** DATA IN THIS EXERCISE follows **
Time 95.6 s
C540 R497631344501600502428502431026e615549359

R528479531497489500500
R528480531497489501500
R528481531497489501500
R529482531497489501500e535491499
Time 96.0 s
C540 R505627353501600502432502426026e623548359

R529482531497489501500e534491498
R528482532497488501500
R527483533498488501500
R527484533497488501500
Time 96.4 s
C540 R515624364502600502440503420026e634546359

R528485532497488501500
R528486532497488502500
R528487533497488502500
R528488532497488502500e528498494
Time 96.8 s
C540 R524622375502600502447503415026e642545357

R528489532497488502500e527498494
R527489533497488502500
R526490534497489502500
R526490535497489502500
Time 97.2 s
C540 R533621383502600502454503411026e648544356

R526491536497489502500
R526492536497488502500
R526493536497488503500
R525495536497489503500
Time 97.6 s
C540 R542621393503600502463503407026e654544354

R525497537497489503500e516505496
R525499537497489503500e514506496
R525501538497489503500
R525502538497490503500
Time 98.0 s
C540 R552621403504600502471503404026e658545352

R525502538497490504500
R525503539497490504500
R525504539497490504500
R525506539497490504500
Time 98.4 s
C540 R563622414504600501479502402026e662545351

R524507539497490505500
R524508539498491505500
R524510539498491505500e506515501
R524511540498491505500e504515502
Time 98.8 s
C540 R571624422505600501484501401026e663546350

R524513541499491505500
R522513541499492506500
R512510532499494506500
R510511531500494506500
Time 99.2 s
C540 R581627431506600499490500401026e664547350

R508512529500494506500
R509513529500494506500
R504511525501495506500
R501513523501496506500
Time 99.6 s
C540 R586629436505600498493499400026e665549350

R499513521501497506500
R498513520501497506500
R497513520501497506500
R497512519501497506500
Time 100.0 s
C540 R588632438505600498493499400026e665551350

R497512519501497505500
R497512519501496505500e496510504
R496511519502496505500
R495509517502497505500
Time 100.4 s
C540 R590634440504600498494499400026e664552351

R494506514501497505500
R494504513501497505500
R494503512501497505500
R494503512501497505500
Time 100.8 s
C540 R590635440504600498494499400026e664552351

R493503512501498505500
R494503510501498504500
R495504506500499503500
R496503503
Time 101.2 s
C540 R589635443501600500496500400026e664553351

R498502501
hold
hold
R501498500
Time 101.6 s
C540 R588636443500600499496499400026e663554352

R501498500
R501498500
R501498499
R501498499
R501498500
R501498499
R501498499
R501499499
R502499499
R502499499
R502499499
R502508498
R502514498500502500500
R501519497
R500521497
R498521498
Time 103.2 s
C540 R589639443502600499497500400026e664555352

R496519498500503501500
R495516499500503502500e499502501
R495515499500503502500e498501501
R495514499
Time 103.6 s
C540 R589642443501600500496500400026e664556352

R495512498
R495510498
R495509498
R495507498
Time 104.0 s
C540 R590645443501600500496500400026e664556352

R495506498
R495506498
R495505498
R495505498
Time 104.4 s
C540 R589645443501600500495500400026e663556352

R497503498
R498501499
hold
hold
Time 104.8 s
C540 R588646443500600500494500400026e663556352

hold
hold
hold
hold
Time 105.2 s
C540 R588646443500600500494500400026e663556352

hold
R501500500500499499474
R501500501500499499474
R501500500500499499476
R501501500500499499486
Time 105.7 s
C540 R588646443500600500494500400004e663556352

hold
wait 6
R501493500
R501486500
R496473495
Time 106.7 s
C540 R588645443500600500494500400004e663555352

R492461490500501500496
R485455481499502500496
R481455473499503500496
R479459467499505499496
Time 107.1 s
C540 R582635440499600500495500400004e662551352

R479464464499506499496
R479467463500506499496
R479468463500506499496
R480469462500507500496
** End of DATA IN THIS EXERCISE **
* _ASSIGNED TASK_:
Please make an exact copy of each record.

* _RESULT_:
Time 95.6 s
C540 R497631344501600502428502431026e615549359

R528479531497489500500
R528480531497489501500
R528481531497489501500
R529482531497489501500e535491499
Time 96.0 s
C540 R505627353501600502432502426026e623548359

R529482531497489501500e534491498
R528482532497488501500
R527483533498488501500
R527484533497488501500
Time 96.4 s
C540 R515624364502600502440503420026e634546359

R528485532497488501500
R528486532497488502500
R528487533497488502500
R528488532497488502500e528498494
Time 96.8 s
C540 R524622375502600502447503415026e642545357

R528489532497488502500e527498494
R527489533497488502500
R526490534497489502500
R526490535497489502500
Time 97.2 s
C540 R533621383502600502454503411026e648544356

R526491536497489502500
R526492536497488502500
R526493536497488503500
R525495536497489503500
Time 97.6 s
C540 R542621393503600502463503407026e654544354

R525497537497489503500e516505496
R525499537497489503500e514506496
R525501538497489503500
R525502538497490503500
Time 98.0 s
C540 R552621403504600502471503404026e658545352

R525502538497490504500
R525503539497490504500
R525504539497490504500
R525506539497490504500
Time 98.4 s
C540 R563622414504600501479502402026e662545351

R524507539497490505500
R524508539498491505500
R524510539498491505500e506515501
R524511540498491505500e504515502
Time 98.8 s
C540 R571624422505600501484501401026e663546350

R524513541499491505500
R522513541499492506500
R512510532499494506500
R510511531500494506500
Time 99.2 s
C540 R581627431506600499490500401026e664547350

R508512529500494506500
R509513529500494506500
R504511525501495506500
R501513523501496506500
Time 99.6 s
C540 R586629436505600498493499400026e665549350

R499513521501497506500
R498513520501497506500
R497513520501497506500
R497512519501497506500
Time 100.0 s
C540 R588632438505600498493499400026e665551350

R497512519501497505500
R497512519501496505500e496510504
R496511519502496505500
R495509517502497505500
Time 100.4 s
C540 R590634440504600498494499400026e664552351

R494506514501497505500
R494504513501497505500
R494503512501497505500
R494503512501497505500
Time 100.8 s
C540 R590635440504600498494499400026e664552351

R493503512501498505500
R494503510501498504500
R495504506500499503500
R496503503
Time 101.2 s
C540 R589635443501600500496500400026e664553351

R498502501
hold
hold
R501498500
Time 101.6 s
C540 R588636443500600499496499400026e663554352

R501498500
R501498500
R501498499
R501498499
R501498500
R501498499
R501498499
R501499499
R502499499
R502499499
R502499499
R502508498
R502514498500502500500
R501519497
R500521497
R498521498
Time 103.2 s
C540 R589639443502600499497500400026e664555352

R496519498500503501500
R495516499500503502500e499502501
R495515499500503502500e498501501
R495514499
Time 103.6 s
C540 R589642443501600500496500400026e664556352

R495512498
R495510498
R495509498
R495507498
Time 104.0 s
C540 R590645443501600500496500400026e664556352

R495506498
R495506498
R495505498
R495505498
Time 104.4 s
C540 R589645443501600500495500400026e663556352

R497503498
R498501499
hold
hold
Time 104.8 s
C540 R588646443500600500494500400026e663556352

hold
hold
hold
hold
Time 105.2 s
C540 R588646443500600500494500400026e663556352

hold
R501500500500499499474
R501500501500499499474
R501500500500499499476
R501501500500499499486
Time 105.7 s
C540 R588646443500600500494500400004e663556352

hold
wait 6
R501493500
R501486500
R496473495
Time 106.7 s
C540 R588645443500600500494500400004e663555352

R492461490500501500496
R485455481499502500496
R481455473499503500496
R479459467499505499496
Time 107.1 s
C540 R582635440499600500495500400004e662551352

R479464464499506499496
R479467463500506499496
R479468463500506499496
R480469462500507500496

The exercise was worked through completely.